Sun Nov 13 02:33:32 2005: Modified by matt

  • milestone changed from 1.6 to 2.1
  • priority changed from high to low

Atom 1.0, meet the back burner.

Back in July, Mullenweg said, “It looks like WordPress is going to continue supporting 0.3 while adding 1.0 support.” That’s not what it looks like now. It’s a shame when you consider Sam Ruby’s wishes….

By the time Longhorn comes out, I have every intent to make Atom 0.3 feeds as rare as Atom 0.2 feeds are now; which is to say, practically non-existent.

Instead Sam’s worst fears are coming true. When hungry baby Longhorn finally emerges from the shell, WordPress 1.6 will be cramming Atom 0.3 feeds down its throat. Microsoft is going to have to let it digest them.

In the meantime I’ll keep watching Atom/WordPress mavericks such as Ben de Groot and Matthew Gertner, who both have valid Atom 1.0 feeds—as long as you don’t look at them sideways. (The feed level IDs and rel="self"s are hard-wired to the main feed, making category feeds and others slightly incorrect.) I’d also like to see what the dissatisfied Phil Ringnalda comes up with.

But any maverick solutions will only help out our own mikemariano dot com. Here at mikemariano dot WordPress dot com, it’s Atom 0.3 until 2007!

Weed and Feed

November 5, 2005

Phil Ringnalda yesterday questioned the usefulness of omnibus “Planet” feeds. To do his part, he has decided to feed Planet Mozilla a finely-tuned subcategory of his Mozilla writings.
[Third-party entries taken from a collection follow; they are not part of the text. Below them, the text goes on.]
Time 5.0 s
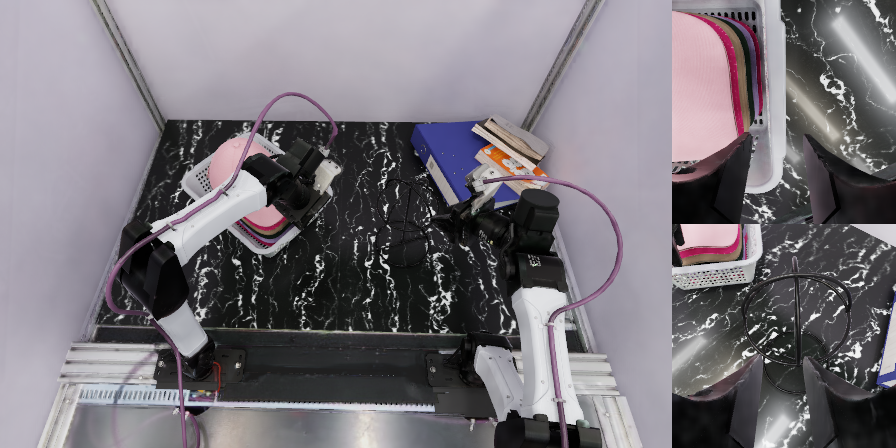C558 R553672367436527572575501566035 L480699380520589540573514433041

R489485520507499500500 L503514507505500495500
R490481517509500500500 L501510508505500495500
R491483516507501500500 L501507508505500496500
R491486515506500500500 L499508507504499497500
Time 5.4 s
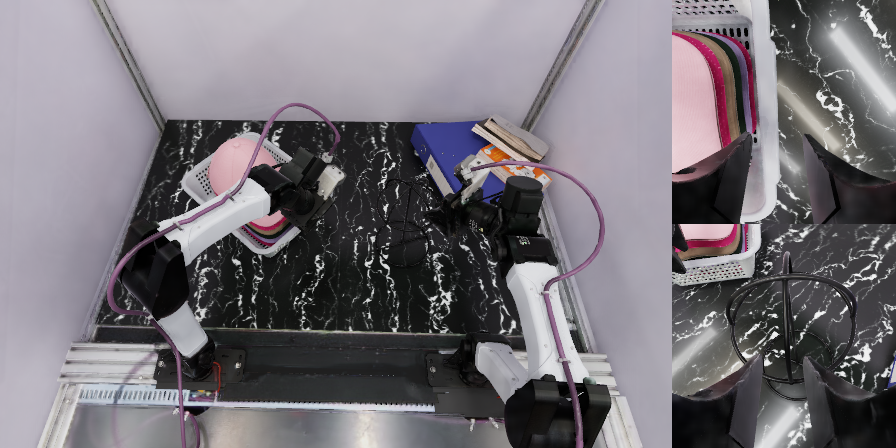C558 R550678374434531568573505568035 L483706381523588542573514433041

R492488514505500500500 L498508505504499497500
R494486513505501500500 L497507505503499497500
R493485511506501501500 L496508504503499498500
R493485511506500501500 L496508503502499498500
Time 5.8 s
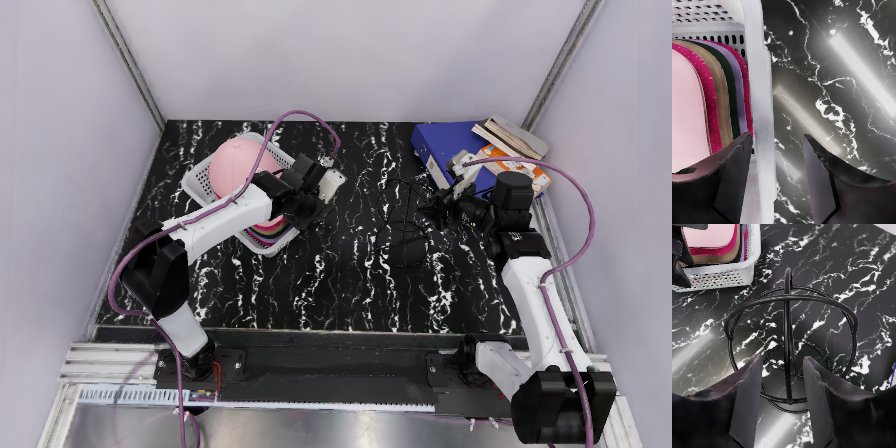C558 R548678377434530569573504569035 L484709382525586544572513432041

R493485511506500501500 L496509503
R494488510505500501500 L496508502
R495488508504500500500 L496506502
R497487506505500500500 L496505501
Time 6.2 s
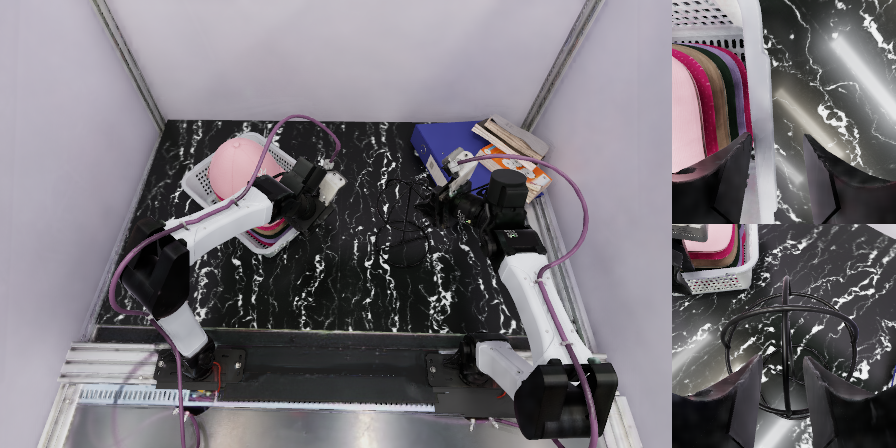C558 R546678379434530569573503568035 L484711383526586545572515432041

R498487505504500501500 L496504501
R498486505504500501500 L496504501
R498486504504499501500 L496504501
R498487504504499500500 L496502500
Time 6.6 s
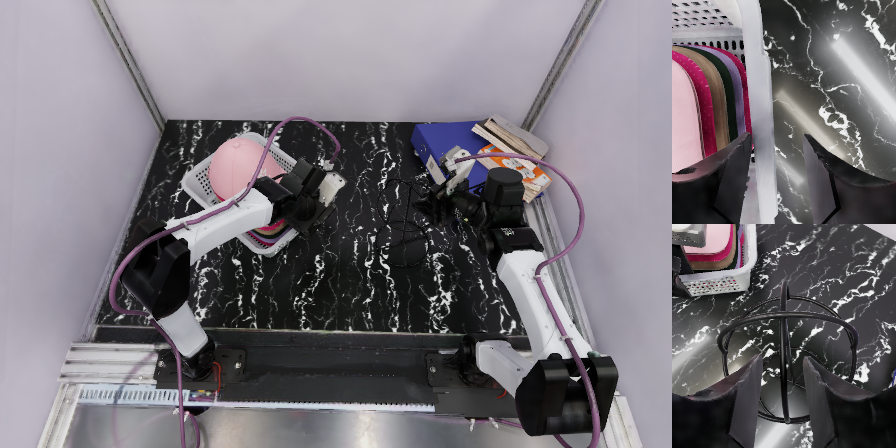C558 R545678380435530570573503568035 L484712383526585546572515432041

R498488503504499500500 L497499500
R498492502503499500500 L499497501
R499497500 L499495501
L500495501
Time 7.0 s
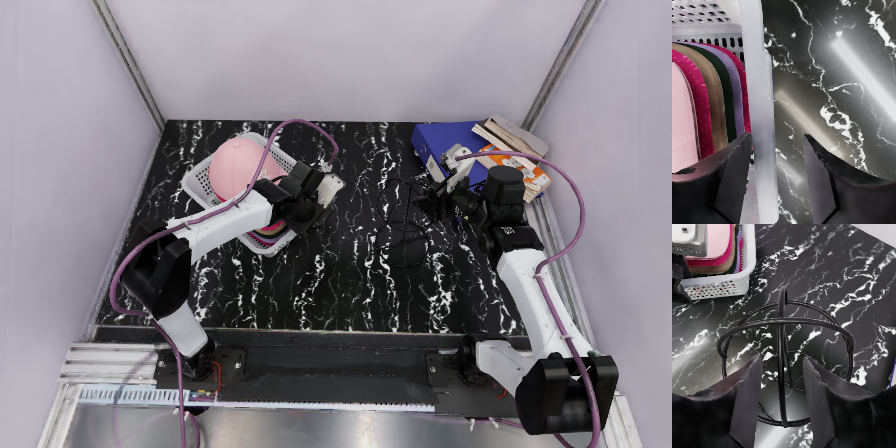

But why should Phil have to do all the work? A subscriber to all things Mozilla should expect the Planet feed to contain all things Mozilla, even when people repeat themselves.

So how do readers manage such large feeds? The work has to come at the feed reader level. Let readers custom filter their feeds and Planets will become a lot more useful.

For months Greasemonkey has allowed us to remove Xeni Jardin’s entries from Boing Boing directly on their web page. Why can’t we do the same for the Boing Boing feed? I have yet to see a feed reader that would allow us to set up a simple de-Xenifying rule.

People want this customization; The New York Times offers a feed creator that allows readers to choose multiple news departments for a single feed. This creates hundreds of combinations, hundreds of feeds filled with the same information. Why not feed it all and let the reader sort em out?

The Village Voice supplies an Arts section feed. They’ve already narrowed it down this far, but I, the cranky, impatient reader, only want to read theatre articles. Should I badger them to create a theatre only feed? Or should I ask my feed reader to Display Only entries that contain theater in the guid?

If someone out there knows a feed reader that can do the latter, tell me. Then let the weeding begin.